Development of 13C Nuclear Magnetic Resonance Methods for Studying the Structural Dynamics of Nucleic Acids in Solution.

Abstract

An understanding of both structure and dynamics is essential to the full characterization of any biomolecule, but is especially relevant with respect to RNA for which dynamics is used in myriad ways to achieve functional complexity that would otherwise be inaccessible based on its rigid framework composed of only four chemically similar nucleotides. Due to experimental difficulties in resolving the plethora of motional modes that exist in RNA, their dynamical properties remain poorly understood. Solution nuclear magnetic resonance (NMR) is one of the most powerful tools for the characterization of structural dynamics, as it provides atomic level detail on a variety of timescales, from picoseconds to seconds. Spin relaxation measurements can in principle provide information at sub‐nanosecond timescales, providing that internal motions are not correlated to overall molecular tumbling. Residual dipolar couplings and residual chemical shift anisotropies (RCSAs) report on the average global RNA structure and provide insight into sub‐millisecond motions. Finally, chemical exchange measurements can provide quantitative kinetic information on the micro‐to‐millisecond timescale. Unfortunately, many of the techniques commonly used for studies of RNA are limited to nitrogen resonances, which are not frequently observable in functionally relevant, noncanonical regions of RNA. In addition, target RNAs are relatively small, typically less than 30 nucleotides or 10,000 molecular weight. In this thesis, I develop the much needed NMR methods which can target the carbon nuclei of RNA and in systems up to 150 nucleotides.

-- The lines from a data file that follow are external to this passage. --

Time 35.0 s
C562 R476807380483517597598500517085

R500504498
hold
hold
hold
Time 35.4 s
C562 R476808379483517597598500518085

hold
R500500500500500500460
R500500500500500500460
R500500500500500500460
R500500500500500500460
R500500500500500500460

A combination of new spin relaxation, RCSA, and chemical exchange techniques are developed to probe site specific motions over the picosecond to millisecond time regime and provide important insight into some of the fundamental properties of RNA. Spin relaxation revealed a surprisingly complex dynamical landscape for the relatively simple transactivation response element from HIV‐1 RNA where intriguing entropy compensation occurs upon ligand binding in the bulge region, with order parameters of 0.2‐0.3, as global domain motions are suppressed. New, selective R1ρ dispersion experiments detected previously unobservable chemical exchange in functionally important regions of the bacterial ribosomal A‐site RNA, with a timescale of 320 μs, and the modified base in a 1,N6‐ethenoadenine ‐ damaged DNA.